Understanding Posterior Probability
In this section, the speaker explains how posterior probabilities work in Bayesian language.
Posterior Probability Definition
- Posterior probabilities are an update on prior probabilities based on new information.
- For example, if we know certain words in an email, we have a better idea whether it is spam or not.
Examples
- Other examples include knowing someone's income to determine if they will buy a product or knowing someone's profession to determine if they will be interested in a certain topic.
- Knowing more information allows us to update our prior probabilities and make more accurate predictions.
Bayes Theorem and Machine Learning
In this section, the speaker discusses how Bayes theorem has become central to machine learning, particularly in decision-making problems such as those faced by autonomous cars.
Bayes Theorem in Machine Learning
- Bayes theorem is central to machine learning, especially in decision-making problems.
- Autonomous cars face a decision problem when something crosses the road. They must decide whether to stop or not based on what they see.
- To solve this problem using Bayes theorem, the program needs to be told what situations require stopping and which do not. This can be done by looking at situations where the car stopped and situations where it did not.
- By analyzing these situations, the program can determine whether to stop or not based on what it sees.
Other Supervised Learning Algorithms
- Linear discriminant analysis is another supervised learning algorithm that finds posterior distributions of being in a class given data.
- Bayesian belief networks are explicitly designed for this type of supervised learning.
Simple Rules vs. Bayesian Methods for Autonomous Cars
In this section, the speaker compares simple rules with Bayesian methods for programming autonomous cars.

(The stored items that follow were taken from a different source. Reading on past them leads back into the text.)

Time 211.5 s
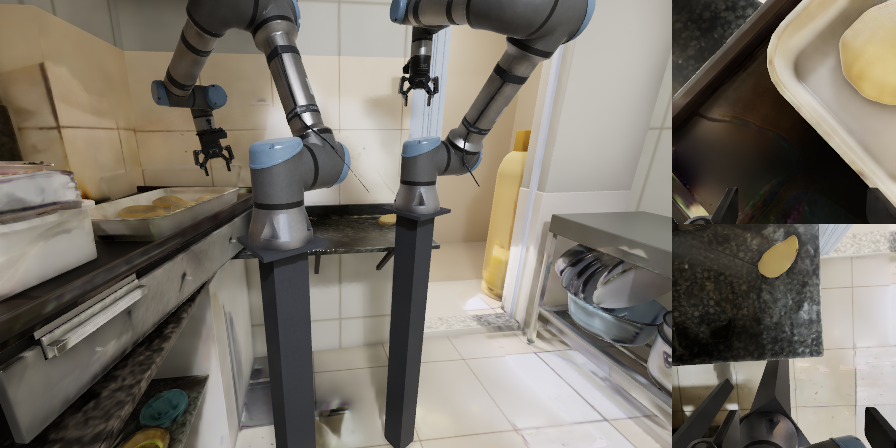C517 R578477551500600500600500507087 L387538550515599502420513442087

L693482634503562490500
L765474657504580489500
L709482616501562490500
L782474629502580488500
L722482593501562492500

Simple Rules for Autonomous Cars
- A simple rule for an autonomous car would be to stop if it sees something on the road.
- However, programming a car with simple rules becomes difficult when trying to account for all possible scenarios. For example, what should the car do if it doesn't see anything?
Bayesian Methods for Autonomous Cars
- Bayesian methods are more effective for programming autonomous cars because they can account for all possible scenarios.
- When the car encounters a word it has not seen before, Bayesian methods will do nothing and update its decision only when certain words are present.